„Von hier an blind“ heißt das zweite Album von Wir sind Helden und die sympathische Truppe setzt ihren Weg unbeeindruckt fort. Ohne Blindheit hätte dieses zweite Album gar nicht funktioniert, denn die Sicht auf die aktuelle Lage der Deutschpop- Szene, die ach so boomt und Plattenfirmen gesund stößt, hat nun mal – ob man will oder nicht – gar nichts mit Wir sind Helden zu tun. „In allererster Linie sind wir Musiker, die sich über ihre Musik definieren und wenn das alles in einem Hype verschwimmt und es fast egal wird, dann ist das doof“, bringt es Jean-Michel Tourette (29, Keyboard, Gitarre) im nmz-Interview bodenständig auf den Punkt.
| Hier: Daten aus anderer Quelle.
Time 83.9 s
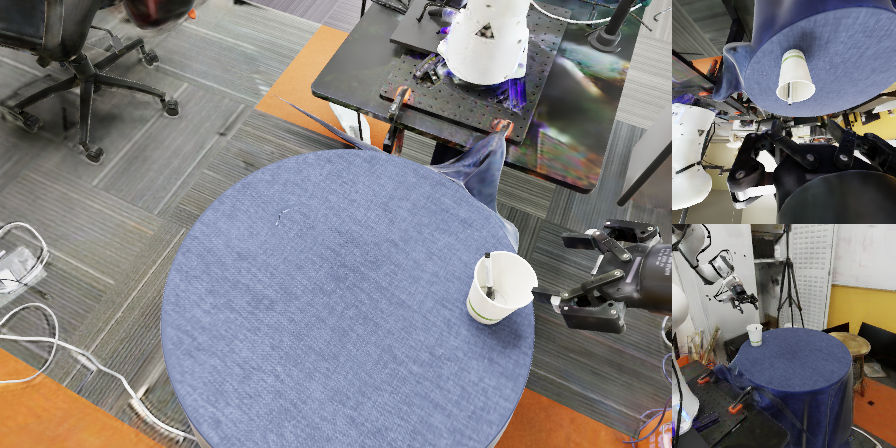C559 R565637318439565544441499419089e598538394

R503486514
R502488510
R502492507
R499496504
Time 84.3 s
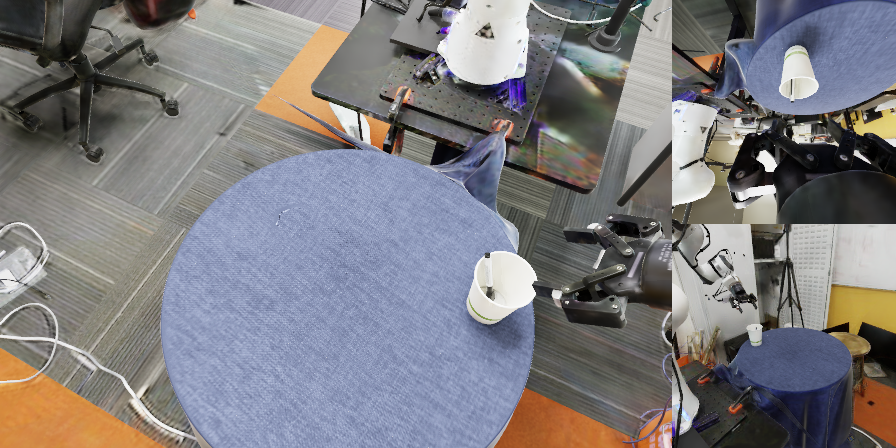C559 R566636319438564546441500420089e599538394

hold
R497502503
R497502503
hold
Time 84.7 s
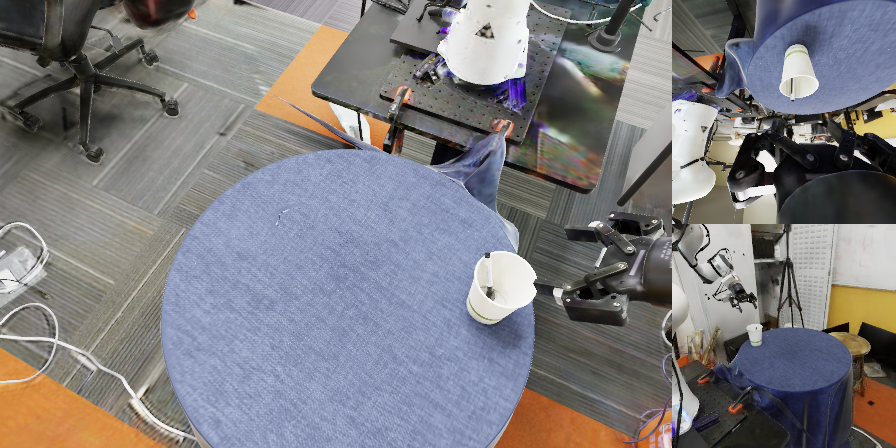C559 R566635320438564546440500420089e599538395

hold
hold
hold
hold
Nichts wäre einfacher gewesen als ihre Erfolgstour nun fortzusetzen, weil sich selbst Kopieren stets der sichere Weg ist (Stichwort U2), doch man überrascht mit einem abgeklärten Album, das trotzdem unheimlich kühl, neugierig und unmissverständlich zeigt: Ätsch, nichts mit Konsumkritik, wenig mit Gesellschaft, das hier sind die „Helden“ wie sie auch 2003 waren, ohne all die hoch gestelzten Erwartungen. Zwar räumt Jean-Michel Tourette ein, dass „die Erwartungen an die Platte der Band bewusst waren, aber das wurde pragmatisch mit Arbeit verdrängt“.
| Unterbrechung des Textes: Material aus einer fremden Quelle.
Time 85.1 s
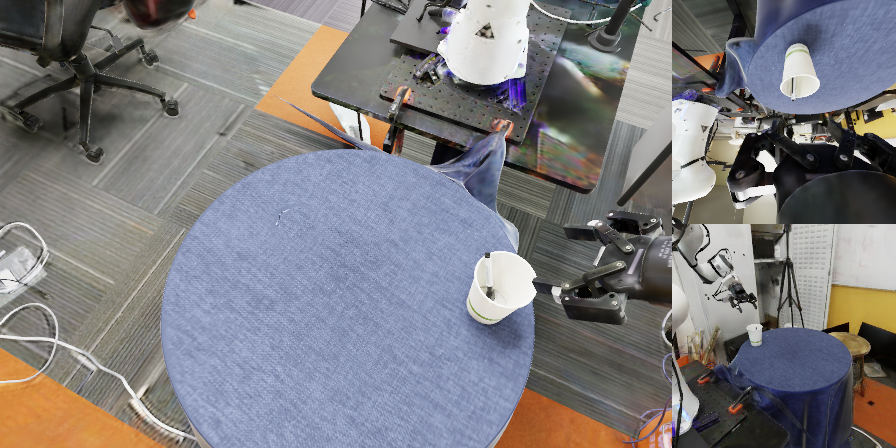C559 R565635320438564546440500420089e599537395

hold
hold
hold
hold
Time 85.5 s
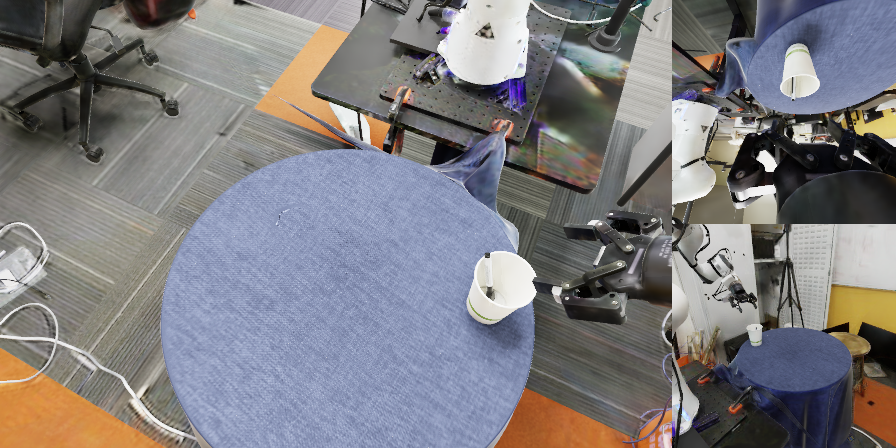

Wenig erinnert an „Die Reklamation“: Keine plakativen Mitgröhl- Songs für die Studis, stattdessen Musik im Stil der 20er- oder 30er-Jahre („Gekommen um zu bleiben“) oder schwere Kost, die nicht gleich im Ohr bleiben will („Zuhälter“). Auch die Bafög-Melancholie wurde entschärft, hier walten nun echte Sehnsüchte und emphatische Traurigkeiten („Ich kann es halten“, „Elefant für dich“, „Von hier an blind“) die im Vergleich zur ersten Platte gefestigt wurden. „Für uns war es in der Songwriting-Phase wichtig, aufrichtig und real abzubilden, wie es uns gerade geht und was wir gerade für Musik machen wollen“, blickt Jean-Michel Tourette auf die Entstehung des Albums zurück. „Man hat sich von Song zu Song gearbeitet und jedem Song das gegeben, was er verlangt hat. Erst in der Studiophase haben wir begonnen, allen Liedern den größten möglichen gemeinsamen Nenner zu geben, der natürlich bei manchen der Stücke nicht zu erreichen war und vor allem nicht im Hinblick auf eine Anknüpfung an ‚Die Reklamation’. Das hätte der Sache nicht gut getan.“
Und so bemerkte man gar nicht, dass man scheinbar leichtfüßig die Klischee-Klippen umschiffte. Wo andere mit rohen Dynamik-Spielchen durch die Charts pflügen, belassen es „Wir sind Helden“ mal mit der guten alten Fender Rhodes („Mein Leben lang üben“) im Zentrum des Songs. „Einen großen Anteil daran hat sicher unser Produzent Patrik Majer“ ergänzt Tourette, „er versucht noch stärker als wir an den Klischees vorbei zu schippern – solange es musikalisch Sinn macht. Das passiert dann eben mal mit dem Rhodes oder Wurlitzer, aber diese kleinen Dinge tragen dazu bei, glaube ich, dass man so ein wenig den eigenen Sound kreiert“. Mit diesem eigenen Sound der Unterscheidung wäre nun die Voraussetzung gegeben, Wir sind Helden mit dem zweiten Album mal bewusst zu hören. Ohne Medienhype, denn der dürfte mittlerweile Konsumenten-Routine sein. Dass dieses neue Konzept klappen wird, ist klar, denn „Von hier an blind“ ist selbst mit exakter Nachstellung der Bandmitglieder nicht zu vervielfältigen. Wir sind Helden lassen wieder die Musik sprechen, stellen Intentionen und Interpretationen hinten an und zeigen deutlich, dass sie nie mehr oder weniger waren als Musikerinnen und Musiker. Und solange sie nicht taub werden, könnten Wir sind Helden das noch ganz lange sein.